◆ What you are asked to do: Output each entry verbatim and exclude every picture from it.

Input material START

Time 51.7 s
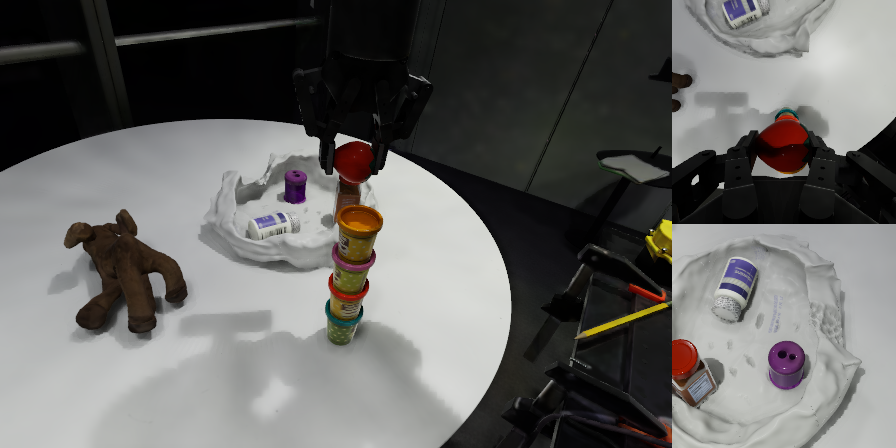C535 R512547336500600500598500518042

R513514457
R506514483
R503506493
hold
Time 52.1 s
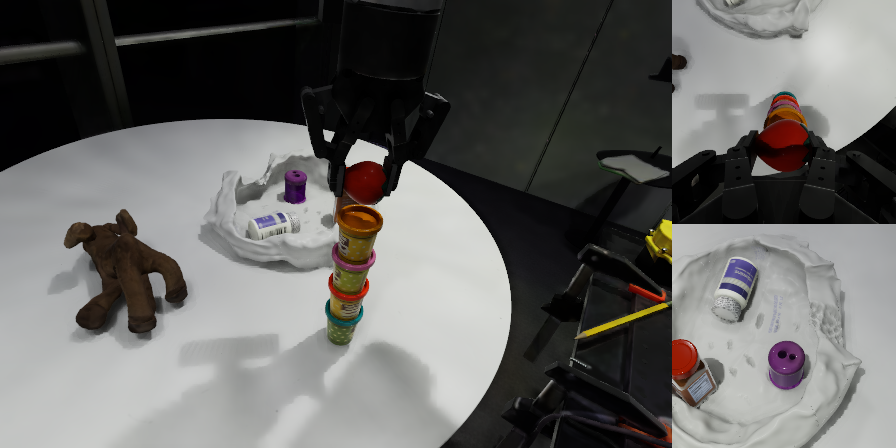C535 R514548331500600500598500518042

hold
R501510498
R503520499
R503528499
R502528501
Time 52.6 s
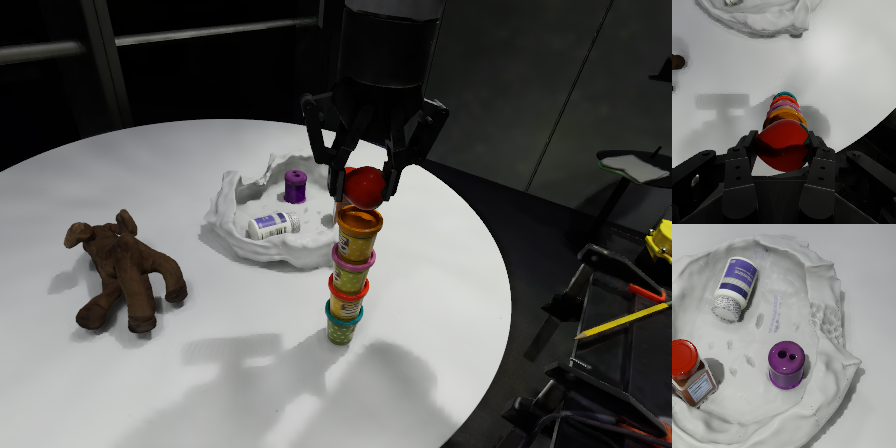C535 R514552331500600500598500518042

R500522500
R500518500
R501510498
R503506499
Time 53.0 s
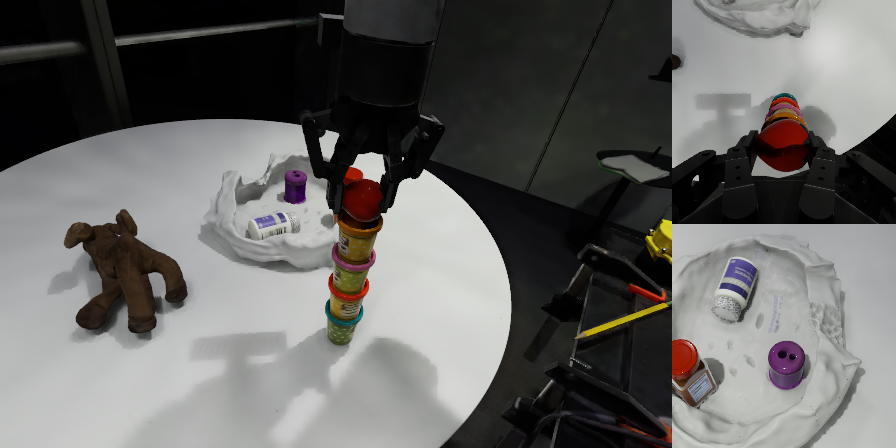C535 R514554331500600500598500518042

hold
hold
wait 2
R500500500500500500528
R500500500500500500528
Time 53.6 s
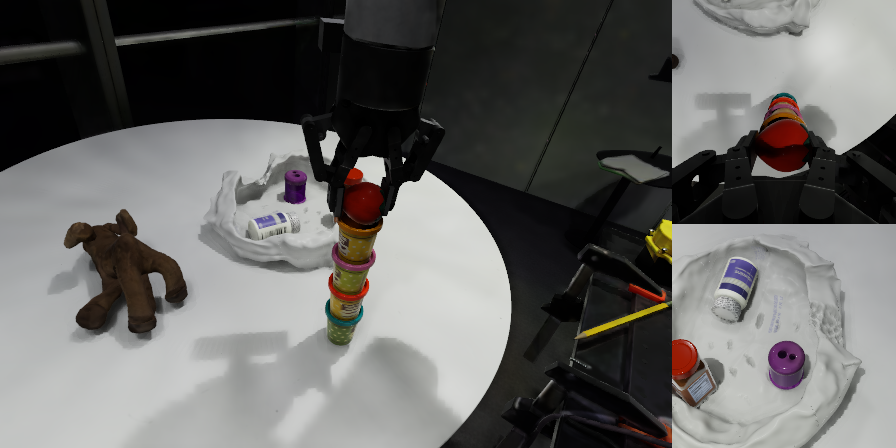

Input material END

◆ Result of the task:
Time 51.7 s
C535 R512547336500600500598500518042

R513514457
R506514483
R503506493
hold
Time 52.1 s
C535 R514548331500600500598500518042

hold
R501510498
R503520499
R503528499
R502528501
Time 52.6 s
C535 R514552331500600500598500518042

R500522500
R500518500
R501510498
R503506499
Time 53.0 s
C535 R514554331500600500598500518042

hold
hold
wait 2
R500500500500500500528
R500500500500500500528
Time 53.6 s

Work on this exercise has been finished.